Un conflitto che solo considerando gli anni delle “Troubles” (1969-1998) ha provocato oltre tremila morti in un’area popolata da meno di due milioni di persone. Se ci si rivolge ancor più lontano nel passato, occorre fare i conti con l’intera storia dei rapporti tra Gran Bretagna e Irlanda, nella quale sono compresi episodi come l’invasione di Oliver Cromwell del 1649 che, tra uccisioni, morti per carestia e malattie, chiese un tributo di centinaia di migliaia di anime.

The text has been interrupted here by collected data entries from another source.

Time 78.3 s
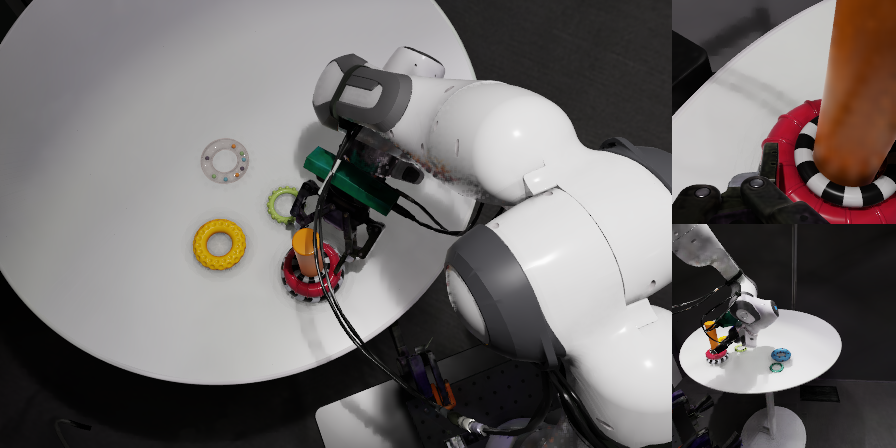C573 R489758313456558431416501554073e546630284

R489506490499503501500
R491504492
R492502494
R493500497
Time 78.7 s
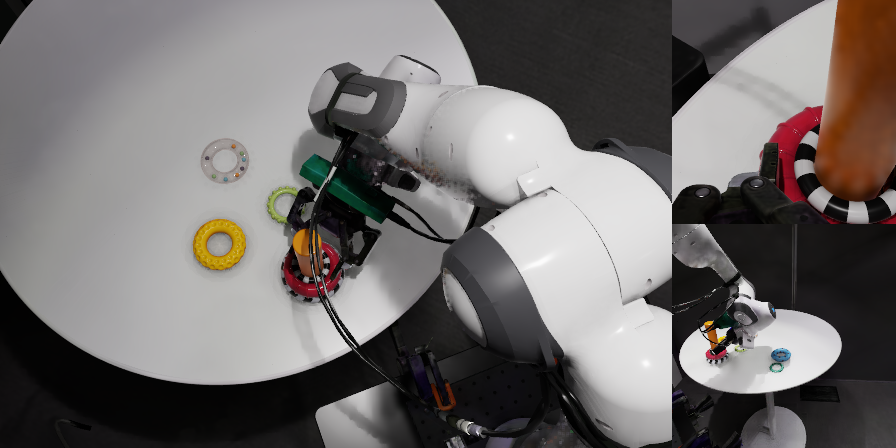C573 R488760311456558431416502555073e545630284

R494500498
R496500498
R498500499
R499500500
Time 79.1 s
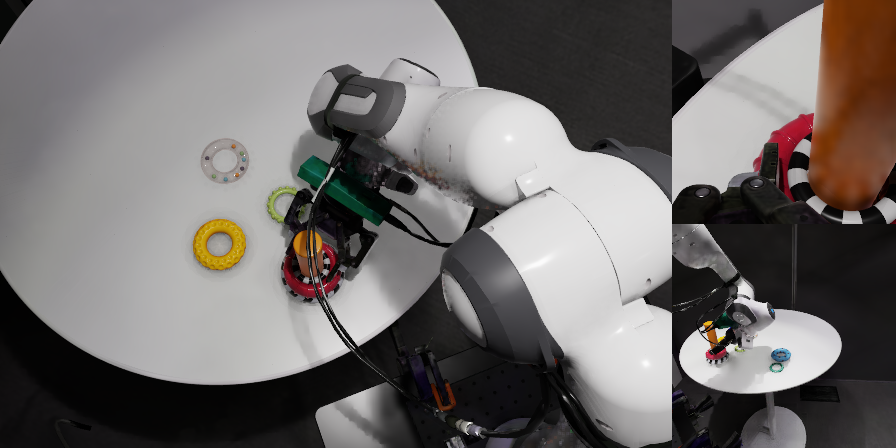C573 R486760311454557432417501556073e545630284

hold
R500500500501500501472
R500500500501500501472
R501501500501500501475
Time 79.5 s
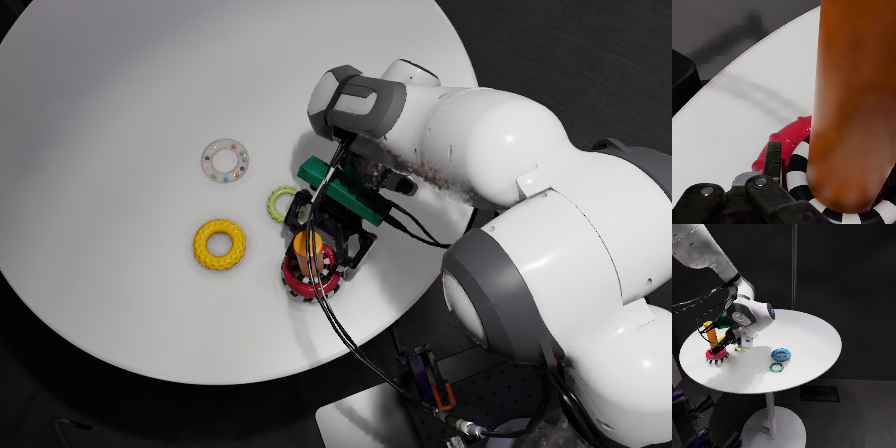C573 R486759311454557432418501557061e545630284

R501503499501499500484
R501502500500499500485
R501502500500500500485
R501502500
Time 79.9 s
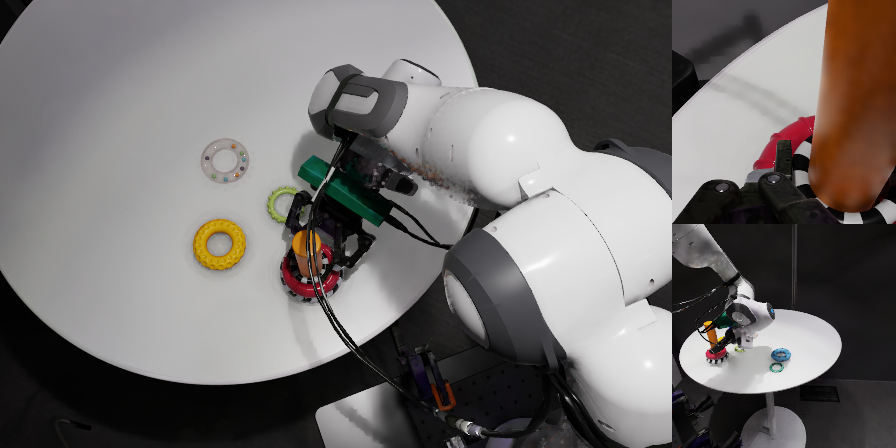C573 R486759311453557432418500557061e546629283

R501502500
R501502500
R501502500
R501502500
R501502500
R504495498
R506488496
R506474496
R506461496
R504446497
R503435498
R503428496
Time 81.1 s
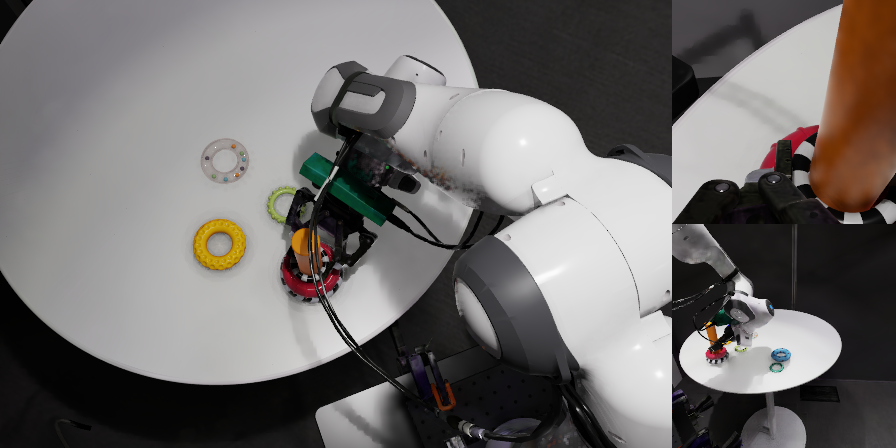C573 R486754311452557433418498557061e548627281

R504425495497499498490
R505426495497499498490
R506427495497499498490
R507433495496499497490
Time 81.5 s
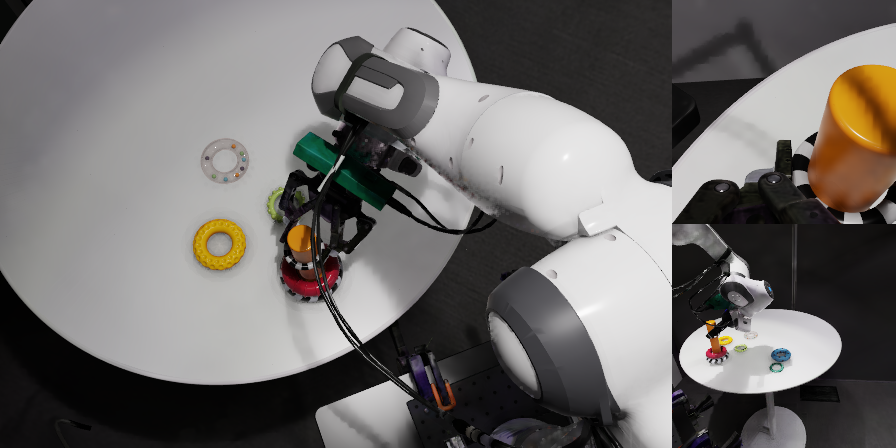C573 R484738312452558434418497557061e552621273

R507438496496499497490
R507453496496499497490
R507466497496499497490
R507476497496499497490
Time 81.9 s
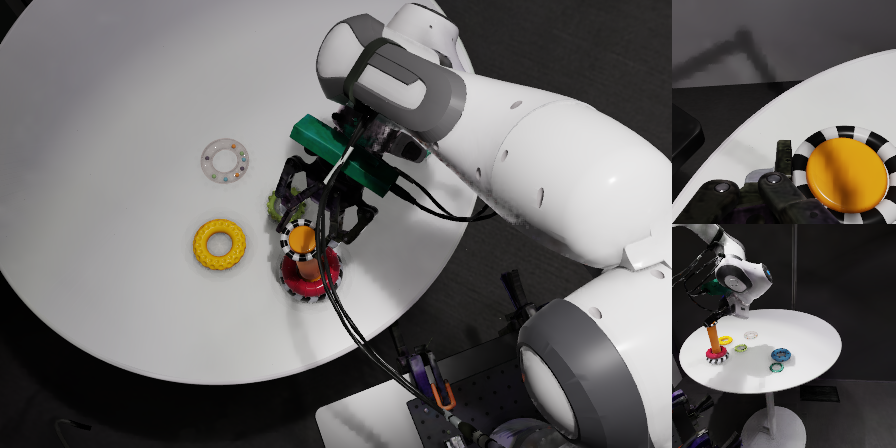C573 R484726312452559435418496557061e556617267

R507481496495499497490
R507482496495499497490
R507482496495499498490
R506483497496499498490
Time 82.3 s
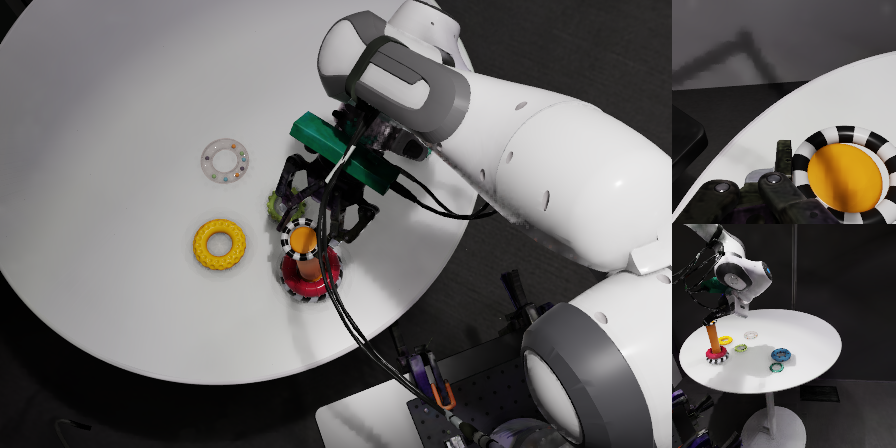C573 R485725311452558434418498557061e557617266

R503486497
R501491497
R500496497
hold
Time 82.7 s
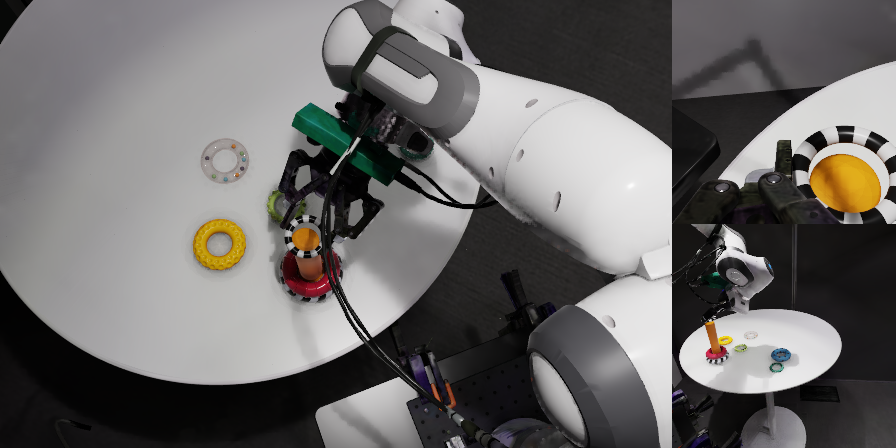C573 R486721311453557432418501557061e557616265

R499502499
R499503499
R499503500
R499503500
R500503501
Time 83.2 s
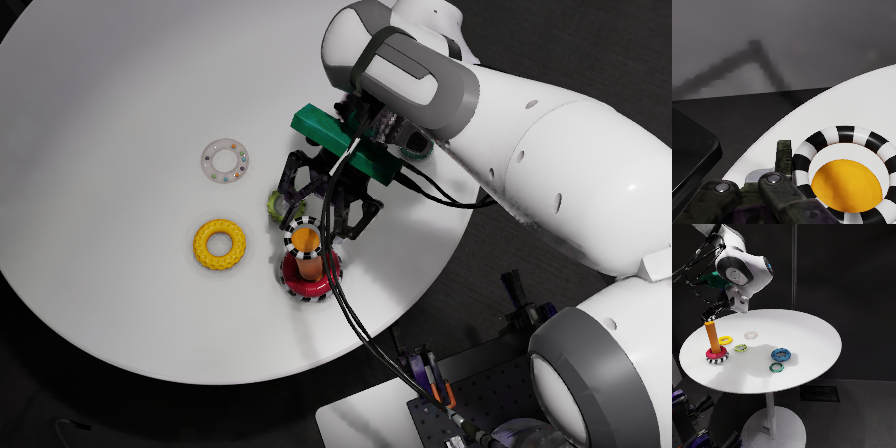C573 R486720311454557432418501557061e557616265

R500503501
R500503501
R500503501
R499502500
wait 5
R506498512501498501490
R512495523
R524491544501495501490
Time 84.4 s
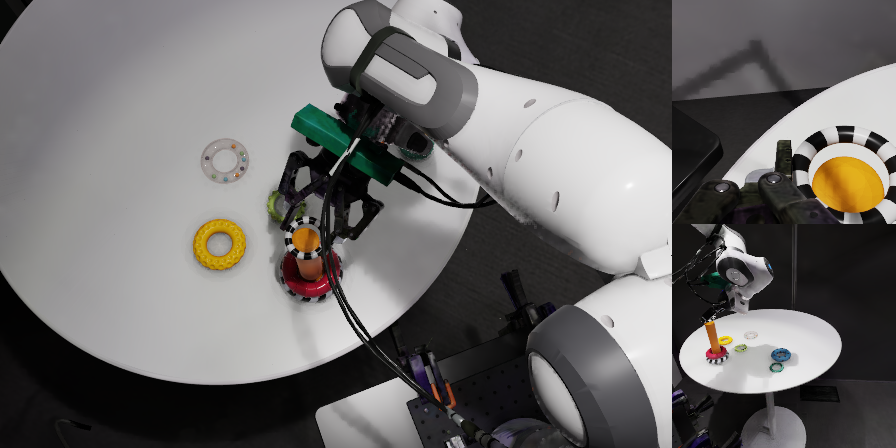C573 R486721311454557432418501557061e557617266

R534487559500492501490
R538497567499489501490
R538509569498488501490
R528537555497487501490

Insomma, ravvivare questo conflitto - in gran parte contenuto dal “Good Friday Agreement” del 1998 - è davvero un suicidio storico, un inciampo clamoroso sul cammino del progresso umano. Si individua, nella ripresa della violenza, la “colpa” della Brexit. Se di “colpa” non è corretto parlare in uno scenario tanto complesso come quello nordirlandese, va detto che lo sganciamento della Gran Bretagna dall’Unione europea non è estraneo al problema. Al fine di evitare di dover creare un “hard border”, ovvero un confine terrestre con tutte le restrizioni doganali tra un Paese Ue e uno extra-Ue, l’Irlanda del Nord è soggetta a un Protocollo in cui ancora valgono alcune regole europee. Questa può essere la ragione - o il pretesto - che ha portato gli unionisti in strada: gente che si sente lasciata fuori dall’Unione alla quale ha sempre giurato fedeltà assoluta, i cui sentimenti la politica e il crimine - qui stretti un’alleanza quasi trasparente - non esitano a sfruttare.

Una miccia facile da accendere che trova presto modo di innescare un’esplosione (cattolici e protestanti con il Good Friday Agreement avevano imparato almeno un poco a coesistere, mai ad amarsi): molto più difficile spegnere le fiamme. Bentornati nel 1969, insomma. E non è una bella cosa.